Rebuilding the U.S. after the mad max has fizzled out.

Sailor.X

Cold War Veteran
Founder
Russia has a policy of nuking all other major nation capitals if a certain threshold of damage on their soil is reached, IIRC.

A lot of the pre-deployed material would likely be lost if it's anywhere near a major city or military base, unless our ABM shield is expanded quite a bit.

That also doesn't take into account conventional strikes by regional proxies, or just old regional grudges going loud when the big guys are preoccupied killing each other.

In regards to the US going Mad Max then having a slow return to civilization...it completely depends on what the cause was, what the damage is, and what the international situation is.
The odds of Nigeria getting nuked or striked in the first place are extremely low. As are many countries in bumfuck nowhere. Remember the primary use of Russian Nukes is to hit US and Nato Assets. Any nuke not used on those is a Nuke wasted.
 

Bear Ribs

Well-known member
Agree with @Bacle, the type of disaster is going to have a huge impact.

Going off things I think could reasonably Mad Max the US (So not stuff like zombies that can safely be stored in the fantasy drawer) The Yellowstone Supervolcano blowing up and taking North America with it seems most likely, followed by civil war.

Assuming the mildest effects of the supervolcano, we can look forward to the worse sequel to Eighteen Hundred and Froze to Death. Note that Tambora threw 12 cubic miles of ash into the atmosphere, and it resulted in basically two years of Game of Thrones style endless winter, there was so much ash in the atmosphere that the ground never warmed and spring never came that year. Abnormally harsh and violent storms resulted from the bizarre disruption to warming patterns, most of the world's crops and livestock died, everybody worldwide froze and starved.

That was from 12 cubic miles of ash. The last time Yellowstone felt like stretching its legs (640,000 years ago), it cut loose with 250 cubic miles of ash. This was not the largest eruption Yellowstone's ever had. That caldera is an absolute monster. It's quite likely it will be weeks to months before humans who aren't on a space station see the sun again, much less the years it will take for there to be summer again.

American society is going to be based entirely on coastal cities because Yellowstone already killed everybody in between the Rockies and the Appalachians. The San Fernando Valley will briefly have most of the US's supply of food. Fishing is going to be the biggest source of food. Yes, the oceans will be suffering too, and the horror-weather a supervolcano spawns means it will make Deadliest Catch look like Disneyland, but there's a lot of ocean and the entire US fishing fleet is now only serving the west and east coasts + Alaska and Hawaii. Even at dramatically reduced catch rates, this will be the major food source during the several years that no crops will grow.

I expect the east and west coasts to eventually create their own separate governments.
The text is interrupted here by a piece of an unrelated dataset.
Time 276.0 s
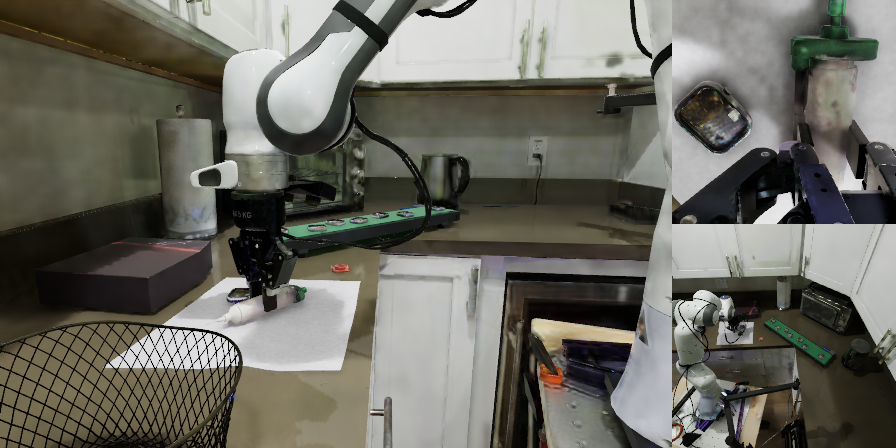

The biggest Mad Max style wars will not be cars fighting for oil, but be over the few fishing grounds that still produce. Currently, a Chinese fleet showing up and scraping the fishery dry is an economic hardship. Then? Each of those ships is a town of your people who are going to starve to death. Navies will adopt a shoot-first attitude towards poachers on their precious fishing grounds.

Hawaii will likely split off from the rest of the US but its Naval assets are likely to mostly travel to the West Coast to protect the continent. Carriers will be less useful than they have been historically, because of the superstorms making flight deadly. However, they're still the 800 pound gorillas in the seas and the Disunited States will use regular air patrols to sweep for enemy fishing boats as long as they have fuel. Given that the weather will be freezing cold everywhere, most of Canada's surviving population will migrate south into the states seeking refuge. The West United States may try to annex Baja California to get at warmer climates and fisheries.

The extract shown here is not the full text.